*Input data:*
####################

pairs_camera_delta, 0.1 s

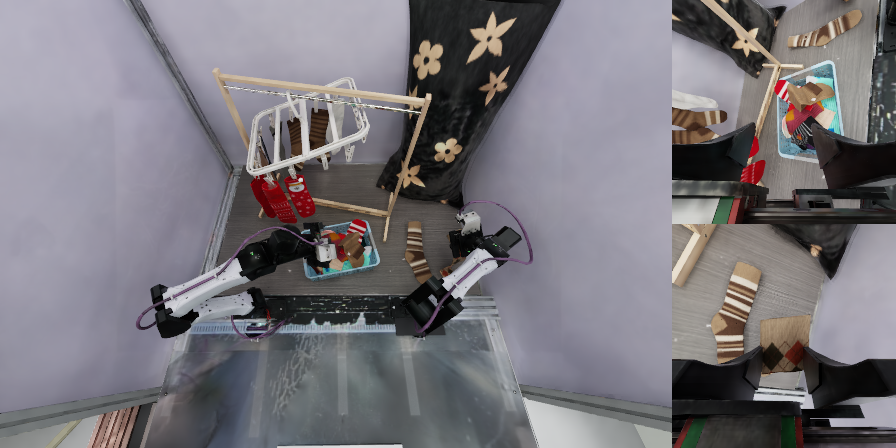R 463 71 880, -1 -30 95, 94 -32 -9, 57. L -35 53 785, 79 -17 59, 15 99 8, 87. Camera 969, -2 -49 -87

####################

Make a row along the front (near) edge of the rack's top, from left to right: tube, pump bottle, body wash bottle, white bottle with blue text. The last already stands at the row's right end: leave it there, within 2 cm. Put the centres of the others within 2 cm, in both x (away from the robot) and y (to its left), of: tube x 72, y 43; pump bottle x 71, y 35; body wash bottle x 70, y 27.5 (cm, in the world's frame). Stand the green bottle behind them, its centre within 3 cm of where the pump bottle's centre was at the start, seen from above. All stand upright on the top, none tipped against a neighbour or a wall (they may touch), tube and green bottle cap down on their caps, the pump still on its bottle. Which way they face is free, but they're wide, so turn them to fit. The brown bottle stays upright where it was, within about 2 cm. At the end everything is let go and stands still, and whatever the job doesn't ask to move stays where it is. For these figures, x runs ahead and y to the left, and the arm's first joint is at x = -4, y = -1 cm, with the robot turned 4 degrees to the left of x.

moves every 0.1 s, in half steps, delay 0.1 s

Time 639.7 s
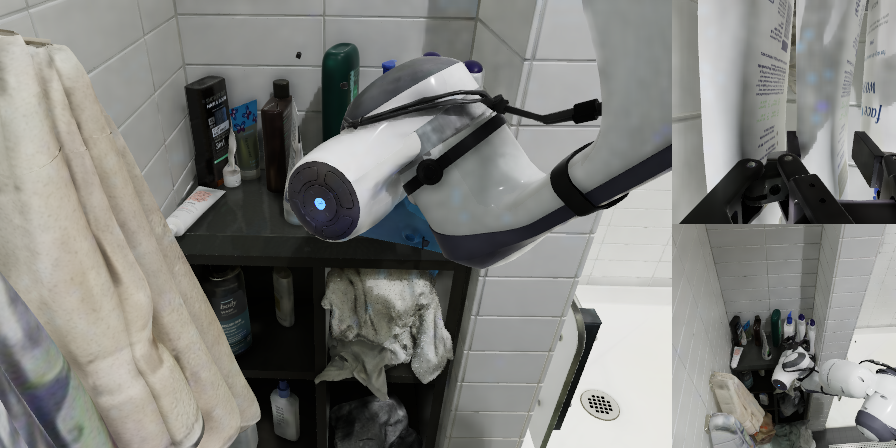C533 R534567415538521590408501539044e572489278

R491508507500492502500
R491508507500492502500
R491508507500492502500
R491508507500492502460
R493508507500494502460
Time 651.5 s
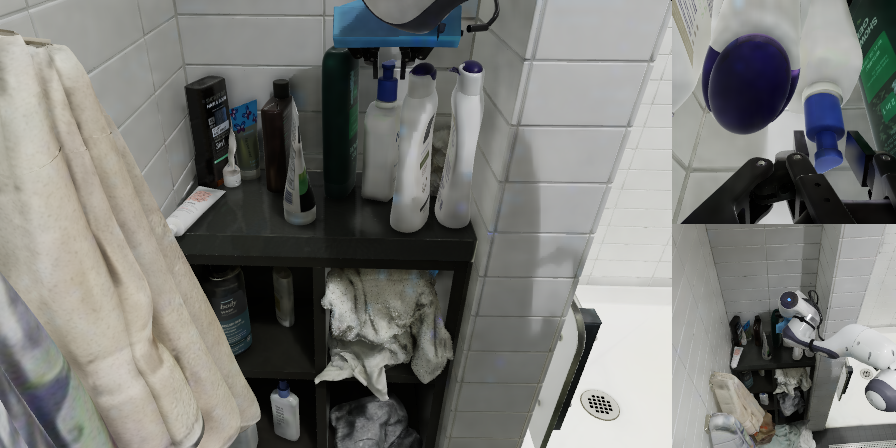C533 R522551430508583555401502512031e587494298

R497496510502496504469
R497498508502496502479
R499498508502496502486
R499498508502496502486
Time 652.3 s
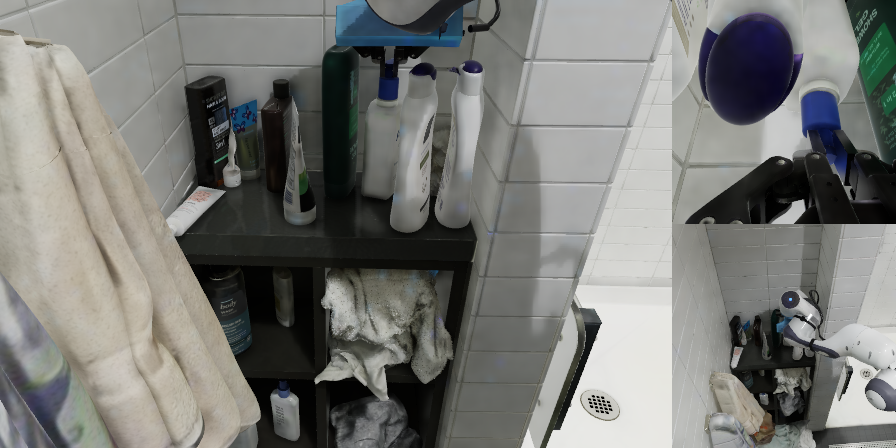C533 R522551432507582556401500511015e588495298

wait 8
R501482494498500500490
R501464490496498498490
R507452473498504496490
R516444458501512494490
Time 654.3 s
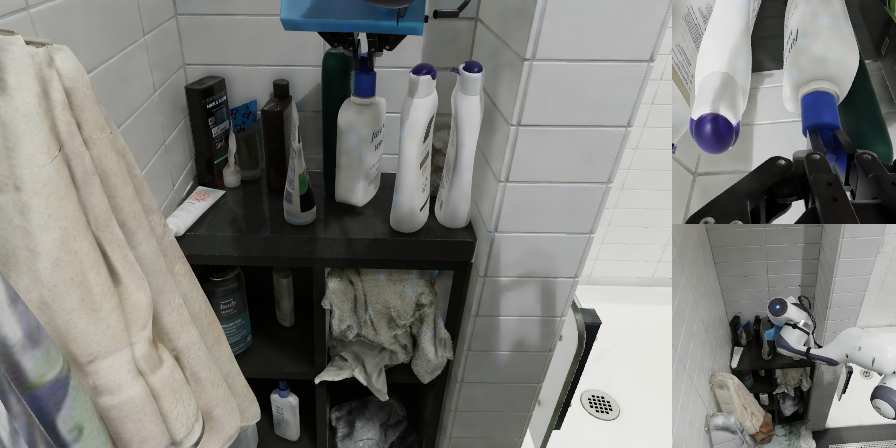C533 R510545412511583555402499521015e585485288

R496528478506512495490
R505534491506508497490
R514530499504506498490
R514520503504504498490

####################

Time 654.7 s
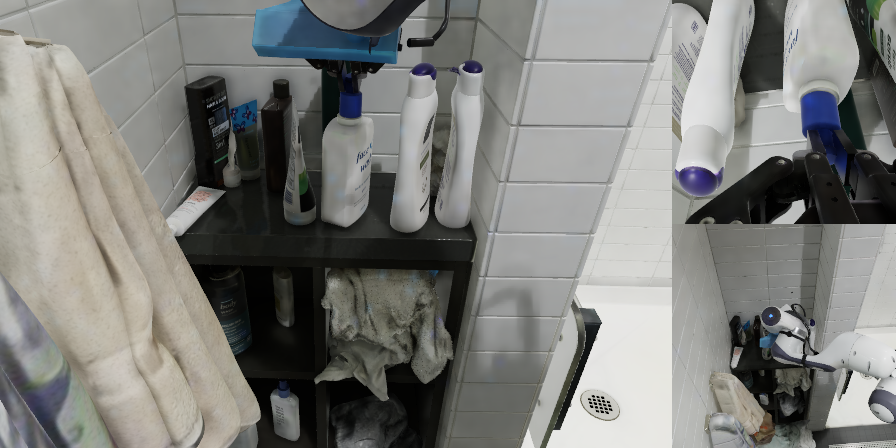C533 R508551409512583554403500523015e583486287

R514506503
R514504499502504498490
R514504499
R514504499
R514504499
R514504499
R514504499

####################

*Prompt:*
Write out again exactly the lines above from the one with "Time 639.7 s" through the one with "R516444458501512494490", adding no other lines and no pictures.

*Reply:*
Time 639.7 s
C533 R534567415538521590408501539044e572489278

R491508507500492502500
R491508507500492502500
R491508507500492502500
R491508507500492502460
R493508507500494502460
Time 651.5 s
C533 R522551430508583555401502512031e587494298

R497496510502496504469
R497498508502496502479
R499498508502496502486
R499498508502496502486
Time 652.3 s
C533 R522551432507582556401500511015e588495298

wait 8
R501482494498500500490
R501464490496498498490
R507452473498504496490
R516444458501512494490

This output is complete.